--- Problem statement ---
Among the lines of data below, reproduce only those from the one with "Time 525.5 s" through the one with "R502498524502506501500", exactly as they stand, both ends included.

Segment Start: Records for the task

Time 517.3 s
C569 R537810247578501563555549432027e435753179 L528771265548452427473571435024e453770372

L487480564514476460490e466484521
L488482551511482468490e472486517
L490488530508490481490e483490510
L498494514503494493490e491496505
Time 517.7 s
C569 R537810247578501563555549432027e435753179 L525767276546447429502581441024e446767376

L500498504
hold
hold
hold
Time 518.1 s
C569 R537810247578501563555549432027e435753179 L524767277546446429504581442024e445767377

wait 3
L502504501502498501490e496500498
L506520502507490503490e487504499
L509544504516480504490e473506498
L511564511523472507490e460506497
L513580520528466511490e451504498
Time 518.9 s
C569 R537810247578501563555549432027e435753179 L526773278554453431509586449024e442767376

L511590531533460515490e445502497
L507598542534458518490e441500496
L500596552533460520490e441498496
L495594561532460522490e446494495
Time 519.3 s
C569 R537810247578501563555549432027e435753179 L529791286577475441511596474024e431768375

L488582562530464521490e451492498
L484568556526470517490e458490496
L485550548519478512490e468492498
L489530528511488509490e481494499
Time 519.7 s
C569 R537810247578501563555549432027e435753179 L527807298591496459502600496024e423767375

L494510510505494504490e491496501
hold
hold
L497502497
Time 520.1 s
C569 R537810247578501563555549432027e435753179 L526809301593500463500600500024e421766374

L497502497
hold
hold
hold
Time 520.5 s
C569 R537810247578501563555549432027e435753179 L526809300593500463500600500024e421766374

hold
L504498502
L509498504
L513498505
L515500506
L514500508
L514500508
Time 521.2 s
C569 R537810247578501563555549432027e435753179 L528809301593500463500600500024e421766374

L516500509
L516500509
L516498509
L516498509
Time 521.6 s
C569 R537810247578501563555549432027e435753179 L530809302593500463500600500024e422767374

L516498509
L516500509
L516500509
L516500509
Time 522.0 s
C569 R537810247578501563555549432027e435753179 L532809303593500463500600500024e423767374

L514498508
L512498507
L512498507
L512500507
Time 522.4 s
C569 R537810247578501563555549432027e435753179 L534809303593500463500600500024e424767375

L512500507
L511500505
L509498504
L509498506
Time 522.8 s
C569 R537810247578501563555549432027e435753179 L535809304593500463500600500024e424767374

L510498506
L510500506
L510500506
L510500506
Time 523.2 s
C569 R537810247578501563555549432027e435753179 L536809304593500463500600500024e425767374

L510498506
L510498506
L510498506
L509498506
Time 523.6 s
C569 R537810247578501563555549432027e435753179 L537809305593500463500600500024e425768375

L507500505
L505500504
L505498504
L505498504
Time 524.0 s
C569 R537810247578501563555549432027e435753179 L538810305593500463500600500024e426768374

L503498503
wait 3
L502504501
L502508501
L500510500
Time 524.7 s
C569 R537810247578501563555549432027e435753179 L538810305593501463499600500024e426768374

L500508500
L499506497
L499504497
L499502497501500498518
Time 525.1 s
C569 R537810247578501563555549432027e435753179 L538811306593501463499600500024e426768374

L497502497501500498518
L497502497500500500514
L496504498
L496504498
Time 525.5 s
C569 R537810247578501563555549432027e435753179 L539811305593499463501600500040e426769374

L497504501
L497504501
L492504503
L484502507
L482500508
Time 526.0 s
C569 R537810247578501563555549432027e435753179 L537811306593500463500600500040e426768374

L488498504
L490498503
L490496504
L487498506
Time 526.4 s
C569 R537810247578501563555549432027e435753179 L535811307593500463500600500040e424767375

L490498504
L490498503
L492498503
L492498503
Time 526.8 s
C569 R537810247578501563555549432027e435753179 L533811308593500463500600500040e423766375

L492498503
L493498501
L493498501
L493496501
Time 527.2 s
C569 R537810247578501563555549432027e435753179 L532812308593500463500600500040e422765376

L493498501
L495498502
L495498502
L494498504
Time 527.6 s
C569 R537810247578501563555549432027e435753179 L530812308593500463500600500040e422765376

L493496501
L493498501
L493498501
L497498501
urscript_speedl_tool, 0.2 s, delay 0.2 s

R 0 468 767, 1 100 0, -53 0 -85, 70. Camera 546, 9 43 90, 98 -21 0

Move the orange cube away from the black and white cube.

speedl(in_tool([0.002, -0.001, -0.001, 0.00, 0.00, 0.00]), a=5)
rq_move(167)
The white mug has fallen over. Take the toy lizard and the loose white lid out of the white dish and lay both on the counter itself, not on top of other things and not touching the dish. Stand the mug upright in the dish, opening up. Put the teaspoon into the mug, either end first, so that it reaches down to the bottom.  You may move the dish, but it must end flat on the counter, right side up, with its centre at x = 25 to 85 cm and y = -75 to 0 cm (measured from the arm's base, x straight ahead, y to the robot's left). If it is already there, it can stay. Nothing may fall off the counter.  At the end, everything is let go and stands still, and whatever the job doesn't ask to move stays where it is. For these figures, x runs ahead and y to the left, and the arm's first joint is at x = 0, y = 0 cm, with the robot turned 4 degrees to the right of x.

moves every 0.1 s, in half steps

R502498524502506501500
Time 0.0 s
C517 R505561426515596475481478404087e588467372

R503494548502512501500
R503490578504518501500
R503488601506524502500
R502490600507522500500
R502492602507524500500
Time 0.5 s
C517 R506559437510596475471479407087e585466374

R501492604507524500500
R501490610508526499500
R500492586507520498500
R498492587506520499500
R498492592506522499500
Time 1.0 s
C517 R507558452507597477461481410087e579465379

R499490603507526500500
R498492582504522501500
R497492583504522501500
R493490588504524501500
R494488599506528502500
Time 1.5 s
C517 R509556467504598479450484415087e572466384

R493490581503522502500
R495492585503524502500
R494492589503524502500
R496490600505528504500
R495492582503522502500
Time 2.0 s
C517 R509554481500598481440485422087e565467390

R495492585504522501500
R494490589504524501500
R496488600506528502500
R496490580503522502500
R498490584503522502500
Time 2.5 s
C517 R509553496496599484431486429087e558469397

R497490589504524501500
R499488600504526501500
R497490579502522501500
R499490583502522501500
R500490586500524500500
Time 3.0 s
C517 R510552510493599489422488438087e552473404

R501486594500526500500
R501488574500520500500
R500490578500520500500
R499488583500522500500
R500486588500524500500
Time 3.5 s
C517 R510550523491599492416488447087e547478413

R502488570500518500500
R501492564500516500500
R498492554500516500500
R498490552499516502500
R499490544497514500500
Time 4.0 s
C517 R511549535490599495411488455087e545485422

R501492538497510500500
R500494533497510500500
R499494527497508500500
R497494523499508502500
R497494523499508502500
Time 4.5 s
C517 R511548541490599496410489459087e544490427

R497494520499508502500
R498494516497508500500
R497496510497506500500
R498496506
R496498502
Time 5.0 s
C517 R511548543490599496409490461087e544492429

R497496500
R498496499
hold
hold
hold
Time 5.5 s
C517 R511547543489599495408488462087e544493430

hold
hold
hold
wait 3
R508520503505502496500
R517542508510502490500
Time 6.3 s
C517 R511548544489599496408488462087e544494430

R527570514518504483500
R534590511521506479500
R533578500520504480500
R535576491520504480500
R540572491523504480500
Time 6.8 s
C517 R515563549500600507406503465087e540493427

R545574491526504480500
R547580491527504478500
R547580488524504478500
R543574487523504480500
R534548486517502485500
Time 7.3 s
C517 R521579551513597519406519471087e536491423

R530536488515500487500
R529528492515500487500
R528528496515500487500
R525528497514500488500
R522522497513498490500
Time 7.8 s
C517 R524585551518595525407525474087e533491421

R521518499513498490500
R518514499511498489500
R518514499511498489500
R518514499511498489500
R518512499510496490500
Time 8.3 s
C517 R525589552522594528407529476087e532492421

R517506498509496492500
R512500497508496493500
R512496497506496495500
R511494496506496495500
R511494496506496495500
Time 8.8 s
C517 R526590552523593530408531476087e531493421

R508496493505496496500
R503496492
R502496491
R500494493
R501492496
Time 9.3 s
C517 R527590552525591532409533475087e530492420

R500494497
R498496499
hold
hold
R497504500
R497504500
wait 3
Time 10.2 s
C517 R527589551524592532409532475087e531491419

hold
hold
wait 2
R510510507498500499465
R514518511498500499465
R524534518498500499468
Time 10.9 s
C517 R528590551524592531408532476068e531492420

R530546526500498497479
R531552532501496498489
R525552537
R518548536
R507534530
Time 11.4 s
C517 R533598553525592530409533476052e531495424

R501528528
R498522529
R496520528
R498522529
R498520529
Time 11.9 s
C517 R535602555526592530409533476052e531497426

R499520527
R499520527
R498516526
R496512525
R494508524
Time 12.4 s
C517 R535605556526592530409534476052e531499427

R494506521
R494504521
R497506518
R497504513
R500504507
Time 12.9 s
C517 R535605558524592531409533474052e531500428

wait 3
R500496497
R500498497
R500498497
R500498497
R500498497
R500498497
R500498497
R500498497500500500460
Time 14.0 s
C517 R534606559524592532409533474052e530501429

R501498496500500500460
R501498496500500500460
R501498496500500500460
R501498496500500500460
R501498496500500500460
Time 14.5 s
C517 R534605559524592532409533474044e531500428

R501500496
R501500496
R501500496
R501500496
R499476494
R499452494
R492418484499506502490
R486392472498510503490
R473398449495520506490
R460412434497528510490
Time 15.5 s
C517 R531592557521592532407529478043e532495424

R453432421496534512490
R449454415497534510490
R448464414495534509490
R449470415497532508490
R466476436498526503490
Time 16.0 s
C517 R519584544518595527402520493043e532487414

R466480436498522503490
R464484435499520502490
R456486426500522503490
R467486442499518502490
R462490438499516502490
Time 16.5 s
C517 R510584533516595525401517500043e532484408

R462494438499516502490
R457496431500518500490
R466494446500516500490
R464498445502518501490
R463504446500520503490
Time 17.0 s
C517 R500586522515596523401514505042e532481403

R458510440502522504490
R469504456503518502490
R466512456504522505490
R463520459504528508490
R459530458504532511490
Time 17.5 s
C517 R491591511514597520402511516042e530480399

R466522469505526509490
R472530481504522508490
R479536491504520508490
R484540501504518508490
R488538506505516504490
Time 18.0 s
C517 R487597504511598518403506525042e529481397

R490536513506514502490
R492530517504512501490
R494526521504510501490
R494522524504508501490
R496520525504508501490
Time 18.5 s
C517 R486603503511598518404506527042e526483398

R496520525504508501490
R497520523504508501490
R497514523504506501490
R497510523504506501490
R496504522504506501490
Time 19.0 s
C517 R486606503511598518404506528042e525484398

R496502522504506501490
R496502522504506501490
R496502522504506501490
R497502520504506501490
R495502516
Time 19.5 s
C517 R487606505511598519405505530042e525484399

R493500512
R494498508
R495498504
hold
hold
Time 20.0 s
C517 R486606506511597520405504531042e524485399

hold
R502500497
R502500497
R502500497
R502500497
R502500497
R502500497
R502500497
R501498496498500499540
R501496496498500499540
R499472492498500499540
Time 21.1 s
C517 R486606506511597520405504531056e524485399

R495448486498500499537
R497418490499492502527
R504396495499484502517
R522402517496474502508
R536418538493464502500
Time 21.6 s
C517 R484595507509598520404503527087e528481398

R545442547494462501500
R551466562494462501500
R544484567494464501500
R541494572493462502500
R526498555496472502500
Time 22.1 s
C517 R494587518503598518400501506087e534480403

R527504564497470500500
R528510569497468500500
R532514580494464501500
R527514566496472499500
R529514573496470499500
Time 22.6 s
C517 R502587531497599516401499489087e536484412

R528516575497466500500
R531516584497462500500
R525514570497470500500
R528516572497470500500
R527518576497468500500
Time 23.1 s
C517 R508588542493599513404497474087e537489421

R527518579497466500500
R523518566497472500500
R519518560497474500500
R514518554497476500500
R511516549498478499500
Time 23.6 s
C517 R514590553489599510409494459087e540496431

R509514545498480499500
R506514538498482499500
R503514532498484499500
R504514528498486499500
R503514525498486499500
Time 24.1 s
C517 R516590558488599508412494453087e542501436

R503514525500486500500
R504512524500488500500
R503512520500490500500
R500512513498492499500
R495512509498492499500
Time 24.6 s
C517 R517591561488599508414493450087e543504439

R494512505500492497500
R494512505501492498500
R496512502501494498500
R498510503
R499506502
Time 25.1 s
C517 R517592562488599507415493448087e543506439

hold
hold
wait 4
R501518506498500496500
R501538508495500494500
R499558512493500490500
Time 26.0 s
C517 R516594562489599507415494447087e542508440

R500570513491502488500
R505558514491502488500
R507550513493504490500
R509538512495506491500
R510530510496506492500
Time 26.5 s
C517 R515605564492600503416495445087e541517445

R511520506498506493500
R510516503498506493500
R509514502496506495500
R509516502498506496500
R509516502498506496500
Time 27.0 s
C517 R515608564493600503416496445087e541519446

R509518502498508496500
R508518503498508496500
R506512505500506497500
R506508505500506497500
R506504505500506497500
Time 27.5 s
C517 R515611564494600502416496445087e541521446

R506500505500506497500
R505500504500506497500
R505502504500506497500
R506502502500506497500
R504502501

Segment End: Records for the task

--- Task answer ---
Time 525.5 s
C569 R537810247578501563555549432027e435753179 L539811305593499463501600500040e426769374

L497504501
L497504501
L492504503
L484502507
L482500508
Time 526.0 s
C569 R537810247578501563555549432027e435753179 L537811306593500463500600500040e426768374

L488498504
L490498503
L490496504
L487498506
Time 526.4 s
C569 R537810247578501563555549432027e435753179 L535811307593500463500600500040e424767375

L490498504
L490498503
L492498503
L492498503
Time 526.8 s
C569 R537810247578501563555549432027e435753179 L533811308593500463500600500040e423766375

L492498503
L493498501
L493498501
L493496501
Time 527.2 s
C569 R537810247578501563555549432027e435753179 L532812308593500463500600500040e422765376

L493498501
L495498502
L495498502
L494498504
Time 527.6 s
C569 R537810247578501563555549432027e435753179 L530812308593500463500600500040e422765376

L493496501
L493498501
L493498501
L497498501
urscript_speedl_tool, 0.2 s, delay 0.2 s

R 0 468 767, 1 100 0, -53 0 -85, 70. Camera 546, 9 43 90, 98 -21 0

Move the orange cube away from the black and white cube.

speedl(in_tool([0.002, -0.001, -0.001, 0.00, 0.00, 0.00]), a=5)
rq_move(167)
The white mug has fallen over. Take the toy lizard and the loose white lid out of the white dish and lay both on the counter itself, not on top of other things and not touching the dish. Stand the mug upright in the dish, opening up. Put the teaspoon into the mug, either end first, so that it reaches down to the bottom.  You may move the dish, but it must end flat on the counter, right side up, with its centre at x = 25 to 85 cm and y = -75 to 0 cm (measured from the arm's base, x straight ahead, y to the robot's left). If it is already there, it can stay. Nothing may fall off the counter.  At the end, everything is let go and stands still, and whatever the job doesn't ask to move stays where it is. For these figures, x runs ahead and y to the left, and the arm's first joint is at x = 0, y = 0 cm, with the robot turned 4 degrees to the right of x.

moves every 0.1 s, in half steps

R502498524502506501500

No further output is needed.